Introduction

Archive des webémissions: Un nouveau rapport des Nations Unies réaffirme la position de la Rapporteuse Spéciale

Cette semaine, nous examinons un nouveau rapport des Nations Unies et une brève mise à jour sur le projet de loi C-7.

Archive des webémissions: Un nouveau rapport des Nations Unies réaffirme la position de la Rapporteuse Spéciale

Dans cet épisode de l’Euthanasie et l’incapacité, Amy Hasbrouck, Taylor Hyatt et Christian Debray discutent:

  • Un nouveau rapport des Nations Unies réaffirme la position de la Rapporteuse Spéciale sur le SA & E
  • Une prolongation de quatre mois est accordée au P.G. pour l’adoption du nouveau projet de loi sur l’AMM

Veuillez noter que ceci n’est qu’un script et notre webémission inclut des commentaires additionnels.

UN NOUVEAU RAPPORT DES NATIONS UNIES RÉAFFIRME LA POSITION DE LA RAPPORTEUSE SPÉCIALE SUR LE SA & E

  • Nous avons appris le 3 mars l’existence d’un nouveau rapport de la Rapporteuse spéciale sur les droits des personnes handicapées, Catalina Devandas-Aguilar.

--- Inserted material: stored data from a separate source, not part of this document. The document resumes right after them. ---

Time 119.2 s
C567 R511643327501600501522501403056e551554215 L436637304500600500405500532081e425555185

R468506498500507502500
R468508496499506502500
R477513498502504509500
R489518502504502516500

Il examine l’impact du capacitisme (la discrimination basée sur le handicap) dans la pratique médicale et scientifique, y compris le suicide assisté et l’euthanasie (le SA & E).
  • Le rapport est décrit comme une « étude thématique sur l’incidence du capacitisme dans la pratique médicale et scientifique », et signale de graves préoccupations exprimées par Mme Devandas concernant les questions de bioéthique couvertes dans le rapport de 18 pages. Il s’agit de la première déclaration sur la bioéthique du Rapporteur spécial sur les droits des personnes handicapées et de la première application des principes contenus dans la Déclaration universelle de 2005 de l’UNESCO sur la bioéthique et les droits de l’homme aux personnes handicapées.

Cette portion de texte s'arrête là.